Di gia le milizie fiorentine e lucchesi subito dopo l'ingresso si erano affrettate a far ritorno a' loro Comuni. Le spagnole invece condotte a Firenze dal Maliscalco del duca, don Diego della Ratta, stavano la in quel bel paese molto volentieri, mangiando e bevendo, e oziando tutto di, e poco disposte a andare altrove.
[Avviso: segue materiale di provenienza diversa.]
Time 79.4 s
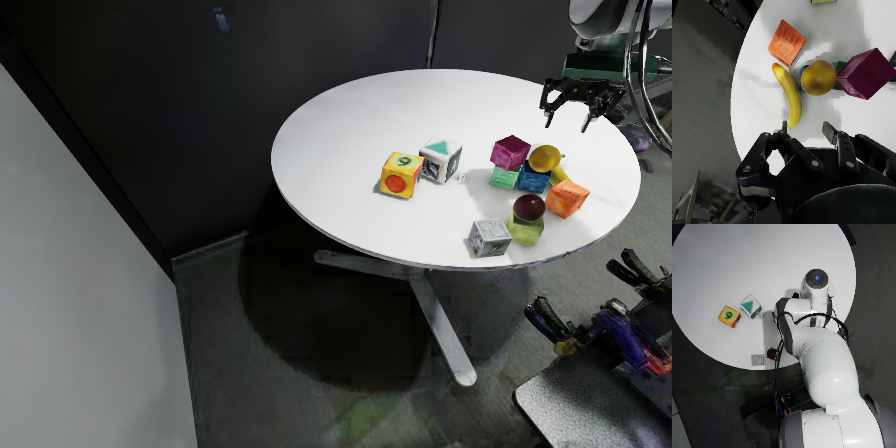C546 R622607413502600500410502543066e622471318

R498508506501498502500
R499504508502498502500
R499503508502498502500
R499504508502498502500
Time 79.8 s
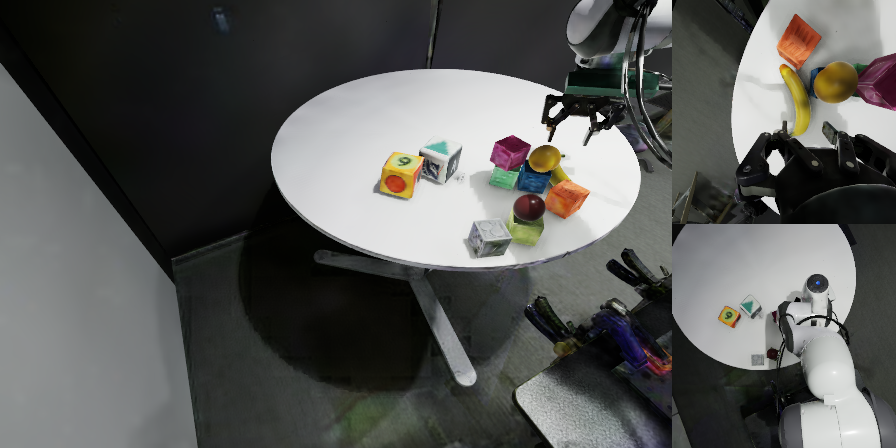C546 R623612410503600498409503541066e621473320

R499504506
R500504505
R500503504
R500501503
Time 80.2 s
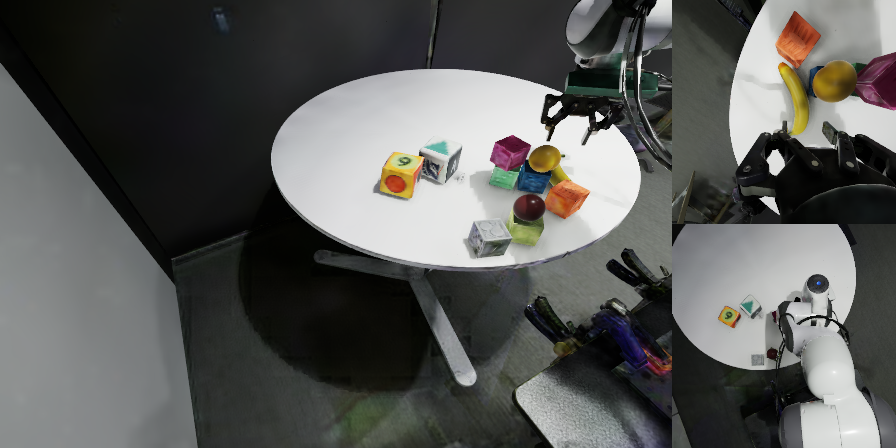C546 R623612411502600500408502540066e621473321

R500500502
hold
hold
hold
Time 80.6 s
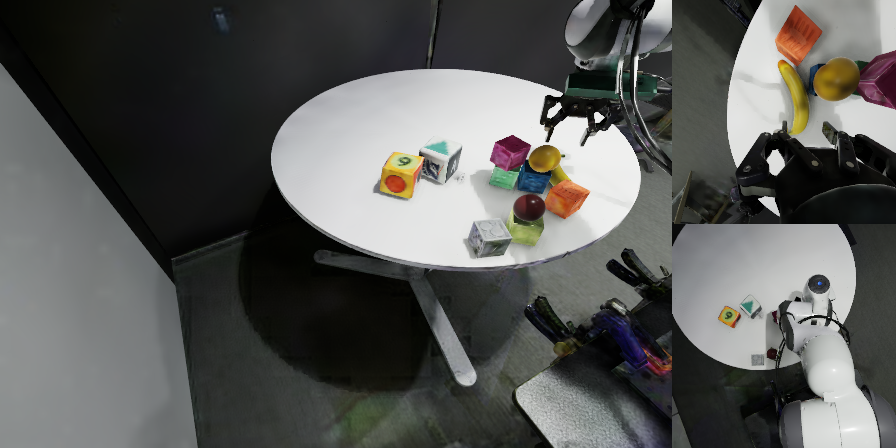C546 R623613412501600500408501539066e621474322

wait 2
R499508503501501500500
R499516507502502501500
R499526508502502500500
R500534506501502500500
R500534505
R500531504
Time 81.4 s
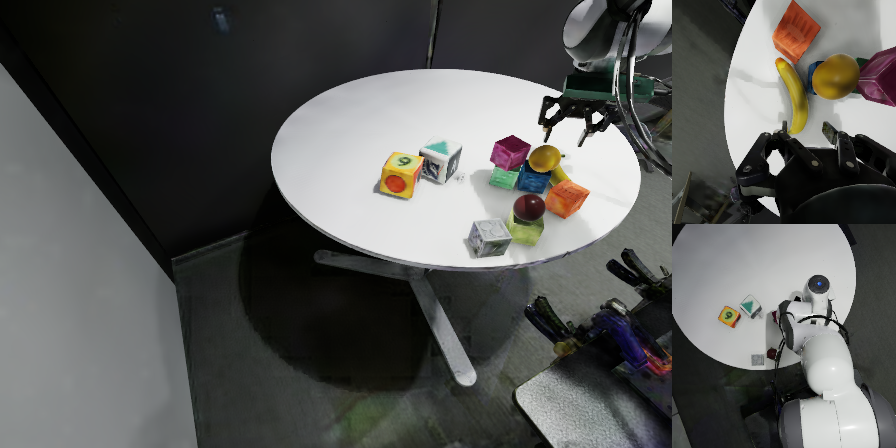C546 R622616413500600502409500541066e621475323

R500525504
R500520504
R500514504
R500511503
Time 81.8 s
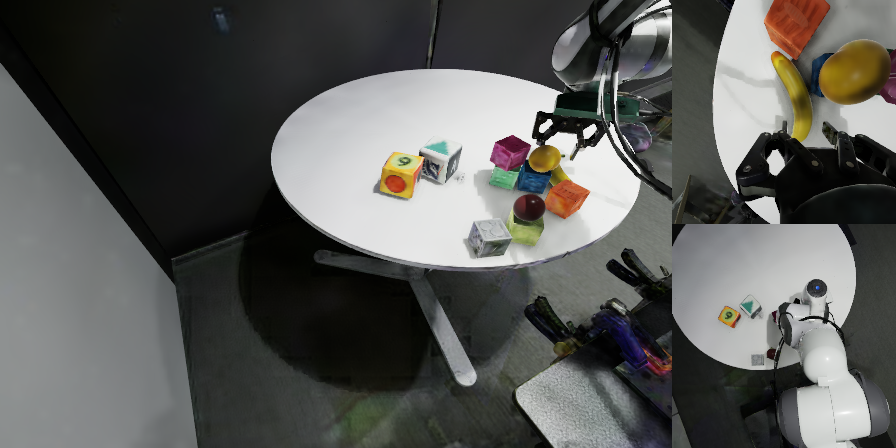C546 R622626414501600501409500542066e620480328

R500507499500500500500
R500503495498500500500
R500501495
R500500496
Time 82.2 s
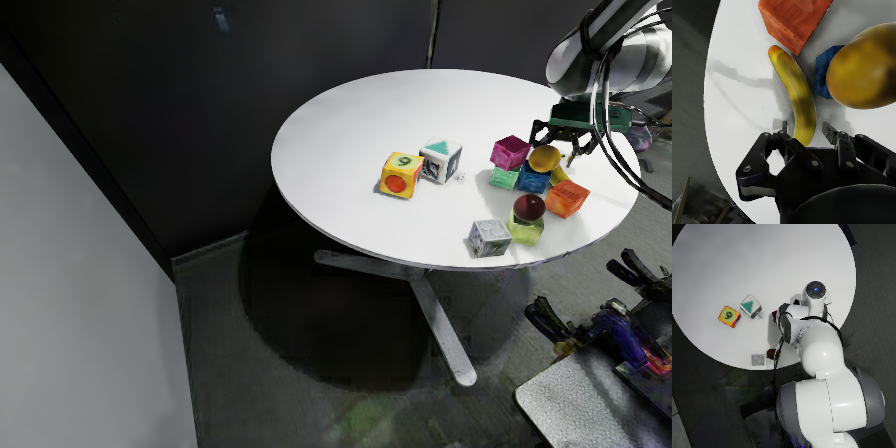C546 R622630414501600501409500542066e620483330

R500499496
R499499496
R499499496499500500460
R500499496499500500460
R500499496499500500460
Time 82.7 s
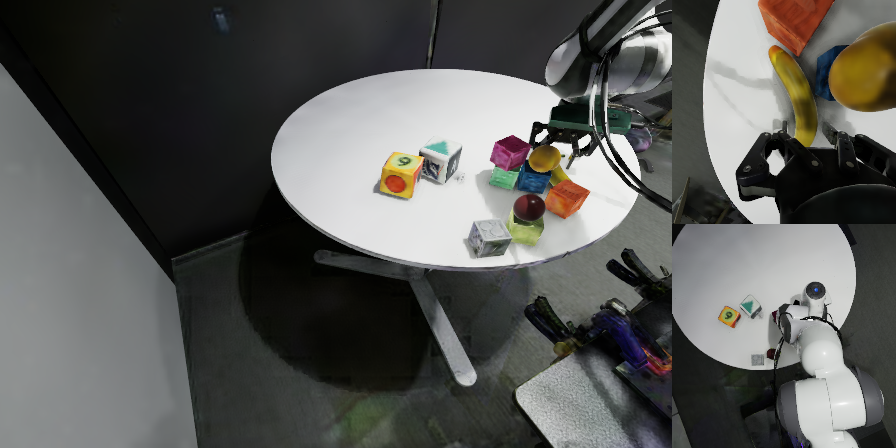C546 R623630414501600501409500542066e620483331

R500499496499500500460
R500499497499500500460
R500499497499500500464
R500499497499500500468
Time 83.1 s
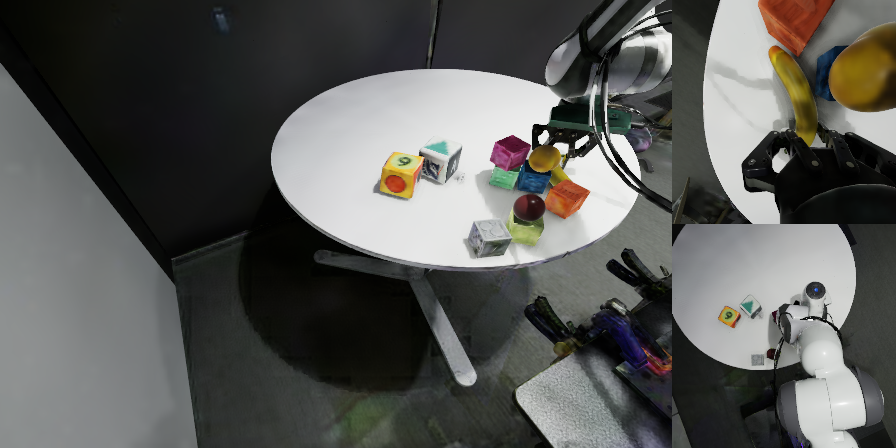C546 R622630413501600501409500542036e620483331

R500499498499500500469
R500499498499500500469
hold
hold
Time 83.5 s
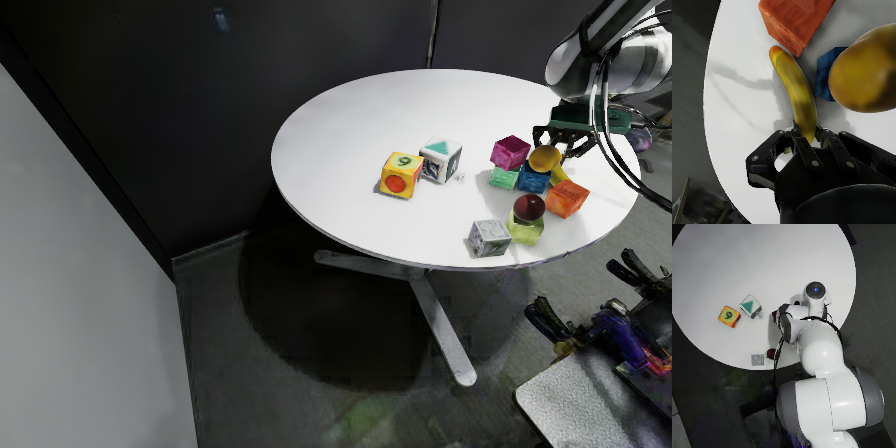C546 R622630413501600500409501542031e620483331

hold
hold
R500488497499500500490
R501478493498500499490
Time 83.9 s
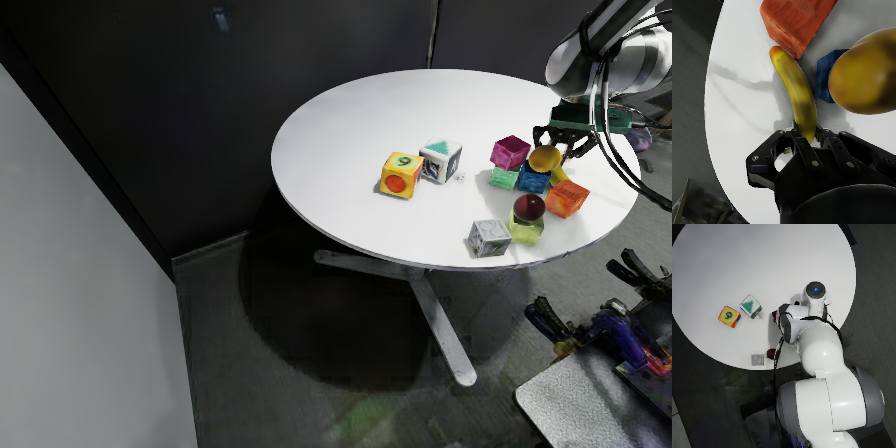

Frattanto in Pistoia assicuratisi i nuovi rettori che tutti i militi di parte Bianca assoldati al di fuori, incominciando dal capitan degli Uberti, fosser partiti; rimisero dentro i Guelfi Neri usciti, che erano in molto numero, e riformarono la citta d'anziani e d'altri ufficiali, tutti di lor fazione. Avvenuta questa riforma, credendo i Pistoiesi aver pace, e d'esser trattati da' Fiorentini e Lucchesi con equi modi, accadde invece tutto il contrario. Se pote dirsi che Pistoia fu tribolata, fara stupore a narrare che non mai come allora! Il tormento morale superava di troppo il danno materiale che ricevettero, che pur fu gravissimo!
La prima cosa che fecero que' rettori fu di partirsi fra loro, Fiorentini e Lucchesi, tutto il contado, e non lasciare alla citta piu d'un miglio d'intorno. Vedemmo gia ne' capitoli della resa essere stati eletti, potesta messer Pazzino de' Pazzi, e capitano Ser Lippo Carratella. Ma come grandissimi per que' tempi erano i loro salari, oltre quelli di molt'altre autorita, fu pero stragrande la imposta, cui ciascun cittadino dove soggiacere. Poi per insulto contro ai patti profferti e posti in iscritto, i Fiorentini da un lato, i Lucchesi dall'altro, fecer disfare le mura della citta, che eran bellissime, e riempire i fossi d'intorno. E spianaron fra gli altri un popolato sobborgo, dal lato di ponente, parallelo alle mura, il qual luogo serbo fino a oggi il nome di _Corso allo spianato_. Oltre che per piu irrisione e piu strazio obbligarono li stessi cittadini all'opera scellerata, e li fecer pagare dal Comune! Ove si fossero rifiutati, v'era minaccia di morte! Cominciaron poi a far disfare tutte le fortezze, le case, i palagi, e le torri de' Bianchi e de' Ghibellini, e durarono piu di due mesi continui. Alcune anche di dette case donarono a chi torno loro piu in grado. E Moroello Malaspina, fra gli altri, ebbe il palazzo di Dino Ammannati, rimpetto alla Chiesa degli Umiliati; e i figli di Moroello ricevettero in dono molte case nel Comune di Agliana. Infine vi fu stanziato un Governo dispotico, e si crudo e tiranno, da far piangere amaramente sulla loro vittoria quelli stessi fuorusciti che invocarono le armi straniere per far ritorno alla patria. I magistrati intendevano piu a guadagnare che a far giustizia, e colui che doveva esser condannato, era assoluto per moneta; e cosi per lo contrario, se la parte era avversa.